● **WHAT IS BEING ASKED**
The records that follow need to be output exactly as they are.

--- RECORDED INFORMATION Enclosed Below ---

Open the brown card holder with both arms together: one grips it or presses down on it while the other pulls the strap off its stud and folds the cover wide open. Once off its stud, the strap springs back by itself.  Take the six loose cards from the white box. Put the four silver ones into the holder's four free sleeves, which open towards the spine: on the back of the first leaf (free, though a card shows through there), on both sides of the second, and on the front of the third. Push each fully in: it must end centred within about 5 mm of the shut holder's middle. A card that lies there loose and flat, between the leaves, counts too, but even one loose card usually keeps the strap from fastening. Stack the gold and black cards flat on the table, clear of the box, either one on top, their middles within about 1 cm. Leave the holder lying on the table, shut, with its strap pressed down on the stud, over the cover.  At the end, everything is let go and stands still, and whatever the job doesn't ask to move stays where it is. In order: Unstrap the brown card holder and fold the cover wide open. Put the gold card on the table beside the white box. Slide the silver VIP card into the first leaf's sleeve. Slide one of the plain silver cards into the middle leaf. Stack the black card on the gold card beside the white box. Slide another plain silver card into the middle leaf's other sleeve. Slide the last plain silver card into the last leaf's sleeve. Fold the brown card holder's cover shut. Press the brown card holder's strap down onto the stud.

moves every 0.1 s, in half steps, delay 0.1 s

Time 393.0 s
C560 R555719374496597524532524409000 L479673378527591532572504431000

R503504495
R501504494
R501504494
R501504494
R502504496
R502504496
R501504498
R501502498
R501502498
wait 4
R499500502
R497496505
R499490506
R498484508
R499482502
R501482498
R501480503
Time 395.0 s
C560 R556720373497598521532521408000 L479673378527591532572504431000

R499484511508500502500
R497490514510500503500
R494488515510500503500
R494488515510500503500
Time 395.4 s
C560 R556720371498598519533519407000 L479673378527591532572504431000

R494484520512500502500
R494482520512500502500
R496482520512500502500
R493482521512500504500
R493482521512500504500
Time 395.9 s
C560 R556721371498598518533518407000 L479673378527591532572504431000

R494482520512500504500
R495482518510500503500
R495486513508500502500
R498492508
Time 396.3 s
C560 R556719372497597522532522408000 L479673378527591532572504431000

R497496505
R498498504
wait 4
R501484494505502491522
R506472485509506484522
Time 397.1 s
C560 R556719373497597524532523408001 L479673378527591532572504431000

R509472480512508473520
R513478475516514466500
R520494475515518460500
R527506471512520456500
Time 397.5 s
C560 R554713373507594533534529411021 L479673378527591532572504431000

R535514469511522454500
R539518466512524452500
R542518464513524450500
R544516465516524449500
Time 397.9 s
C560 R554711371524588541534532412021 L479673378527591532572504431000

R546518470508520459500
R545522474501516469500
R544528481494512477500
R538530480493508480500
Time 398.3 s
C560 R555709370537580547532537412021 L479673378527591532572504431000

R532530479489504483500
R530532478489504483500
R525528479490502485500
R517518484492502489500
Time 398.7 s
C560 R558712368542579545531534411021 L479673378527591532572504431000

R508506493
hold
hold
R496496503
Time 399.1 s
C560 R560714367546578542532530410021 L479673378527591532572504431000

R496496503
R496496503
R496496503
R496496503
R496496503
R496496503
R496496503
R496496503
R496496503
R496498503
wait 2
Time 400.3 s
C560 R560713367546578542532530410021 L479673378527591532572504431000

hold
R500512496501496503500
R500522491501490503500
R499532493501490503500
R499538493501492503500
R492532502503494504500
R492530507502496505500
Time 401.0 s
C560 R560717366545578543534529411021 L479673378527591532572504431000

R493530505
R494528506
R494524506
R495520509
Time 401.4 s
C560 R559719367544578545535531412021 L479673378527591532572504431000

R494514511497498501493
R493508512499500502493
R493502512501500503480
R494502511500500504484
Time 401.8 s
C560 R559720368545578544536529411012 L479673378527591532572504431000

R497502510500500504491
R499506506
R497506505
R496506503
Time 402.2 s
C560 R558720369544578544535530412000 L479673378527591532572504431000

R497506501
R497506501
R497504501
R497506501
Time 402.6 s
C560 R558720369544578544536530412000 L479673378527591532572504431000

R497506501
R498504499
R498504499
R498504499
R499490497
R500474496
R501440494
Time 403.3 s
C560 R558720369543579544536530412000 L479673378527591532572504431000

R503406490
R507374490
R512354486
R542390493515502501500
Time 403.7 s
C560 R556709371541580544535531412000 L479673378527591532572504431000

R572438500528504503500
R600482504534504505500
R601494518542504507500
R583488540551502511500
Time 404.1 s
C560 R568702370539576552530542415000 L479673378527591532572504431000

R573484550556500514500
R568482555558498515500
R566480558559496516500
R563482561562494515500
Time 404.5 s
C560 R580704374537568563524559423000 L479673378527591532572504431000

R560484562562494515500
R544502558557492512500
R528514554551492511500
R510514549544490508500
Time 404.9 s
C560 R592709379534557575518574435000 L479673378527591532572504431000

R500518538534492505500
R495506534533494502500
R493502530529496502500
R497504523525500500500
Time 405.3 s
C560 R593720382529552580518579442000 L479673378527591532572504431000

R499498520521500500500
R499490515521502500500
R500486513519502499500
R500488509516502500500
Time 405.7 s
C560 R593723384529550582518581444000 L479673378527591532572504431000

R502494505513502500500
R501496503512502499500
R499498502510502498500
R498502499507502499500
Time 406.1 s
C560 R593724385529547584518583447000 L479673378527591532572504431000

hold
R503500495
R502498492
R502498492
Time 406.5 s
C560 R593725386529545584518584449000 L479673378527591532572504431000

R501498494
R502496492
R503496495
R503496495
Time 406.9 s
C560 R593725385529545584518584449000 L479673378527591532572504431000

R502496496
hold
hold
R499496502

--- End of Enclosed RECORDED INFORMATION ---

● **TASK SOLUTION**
Open the brown card holder with both arms together: one grips it or presses down on it while the other pulls the strap off its stud and folds the cover wide open. Once off its stud, the strap springs back by itself.  Take the six loose cards from the white box. Put the four silver ones into the holder's four free sleeves, which open towards the spine: on the back of the first leaf (free, though a card shows through there), on both sides of the second, and on the front of the third. Push each fully in: it must end centred within about 5 mm of the shut holder's middle. A card that lies there loose and flat, between the leaves, counts too, but even one loose card usually keeps the strap from fastening. Stack the gold and black cards flat on the table, clear of the box, either one on top, their middles within about 1 cm. Leave the holder lying on the table, shut, with its strap pressed down on the stud, over the cover.  At the end, everything is let go and stands still, and whatever the job doesn't ask to move stays where it is. In order: Unstrap the brown card holder and fold the cover wide open. Put the gold card on the table beside the white box. Slide the silver VIP card into the first leaf's sleeve. Slide one of the plain silver cards into the middle leaf. Stack the black card on the gold card beside the white box. Slide another plain silver card into the middle leaf's other sleeve. Slide the last plain silver card into the last leaf's sleeve. Fold the brown card holder's cover shut. Press the brown card holder's strap down onto the stud.

moves every 0.1 s, in half steps, delay 0.1 s

Time 393.0 s
C560 R555719374496597524532524409000 L479673378527591532572504431000

R503504495
R501504494
R501504494
R501504494
R502504496
R502504496
R501504498
R501502498
R501502498
wait 4
R499500502
R497496505
R499490506
R498484508
R499482502
R501482498
R501480503
Time 395.0 s
C560 R556720373497598521532521408000 L479673378527591532572504431000

R499484511508500502500
R497490514510500503500
R494488515510500503500
R494488515510500503500
Time 395.4 s
C560 R556720371498598519533519407000 L479673378527591532572504431000

R494484520512500502500
R494482520512500502500
R496482520512500502500
R493482521512500504500
R493482521512500504500
Time 395.9 s
C560 R556721371498598518533518407000 L479673378527591532572504431000

R494482520512500504500
R495482518510500503500
R495486513508500502500
R498492508
Time 396.3 s
C560 R556719372497597522532522408000 L479673378527591532572504431000

R497496505
R498498504
wait 4
R501484494505502491522
R506472485509506484522
Time 397.1 s
C560 R556719373497597524532523408001 L479673378527591532572504431000

R509472480512508473520
R513478475516514466500
R520494475515518460500
R527506471512520456500
Time 397.5 s
C560 R554713373507594533534529411021 L479673378527591532572504431000

R535514469511522454500
R539518466512524452500
R542518464513524450500
R544516465516524449500
Time 397.9 s
C560 R554711371524588541534532412021 L479673378527591532572504431000

R546518470508520459500
R545522474501516469500
R544528481494512477500
R538530480493508480500
Time 398.3 s
C560 R555709370537580547532537412021 L479673378527591532572504431000

R532530479489504483500
R530532478489504483500
R525528479490502485500
R517518484492502489500
Time 398.7 s
C560 R558712368542579545531534411021 L479673378527591532572504431000

R508506493
hold
hold
R496496503
Time 399.1 s
C560 R560714367546578542532530410021 L479673378527591532572504431000

R496496503
R496496503
R496496503
R496496503
R496496503
R496496503
R496496503
R496496503
R496496503
R496498503
wait 2
Time 400.3 s
C560 R560713367546578542532530410021 L479673378527591532572504431000

hold
R500512496501496503500
R500522491501490503500
R499532493501490503500
R499538493501492503500
R492532502503494504500
R492530507502496505500
Time 401.0 s
C560 R560717366545578543534529411021 L479673378527591532572504431000

R493530505
R494528506
R494524506
R495520509
Time 401.4 s
C560 R559719367544578545535531412021 L479673378527591532572504431000

R494514511497498501493
R493508512499500502493
R493502512501500503480
R494502511500500504484
Time 401.8 s
C560 R559720368545578544536529411012 L479673378527591532572504431000

R497502510500500504491
R499506506
R497506505
R496506503
Time 402.2 s
C560 R558720369544578544535530412000 L479673378527591532572504431000

R497506501
R497506501
R497504501
R497506501
Time 402.6 s
C560 R558720369544578544536530412000 L479673378527591532572504431000

R497506501
R498504499
R498504499
R498504499
R499490497
R500474496
R501440494
Time 403.3 s
C560 R558720369543579544536530412000 L479673378527591532572504431000

R503406490
R507374490
R512354486
R542390493515502501500
Time 403.7 s
C560 R556709371541580544535531412000 L479673378527591532572504431000

R572438500528504503500
R600482504534504505500
R601494518542504507500
R583488540551502511500
Time 404.1 s
C560 R568702370539576552530542415000 L479673378527591532572504431000

R573484550556500514500
R568482555558498515500
R566480558559496516500
R563482561562494515500
Time 404.5 s
C560 R580704374537568563524559423000 L479673378527591532572504431000

R560484562562494515500
R544502558557492512500
R528514554551492511500
R510514549544490508500
Time 404.9 s
C560 R592709379534557575518574435000 L479673378527591532572504431000

R500518538534492505500
R495506534533494502500
R493502530529496502500
R497504523525500500500
Time 405.3 s
C560 R593720382529552580518579442000 L479673378527591532572504431000

R499498520521500500500
R499490515521502500500
R500486513519502499500
R500488509516502500500
Time 405.7 s
C560 R593723384529550582518581444000 L479673378527591532572504431000

R502494505513502500500
R501496503512502499500
R499498502510502498500
R498502499507502499500
Time 406.1 s
C560 R593724385529547584518583447000 L479673378527591532572504431000

hold
R503500495
R502498492
R502498492
Time 406.5 s
C560 R593725386529545584518584449000 L479673378527591532572504431000

R501498494
R502496492
R503496495
R503496495
Time 406.9 s
C560 R593725385529545584518584449000 L479673378527591532572504431000

R502496496
hold
hold
R499496502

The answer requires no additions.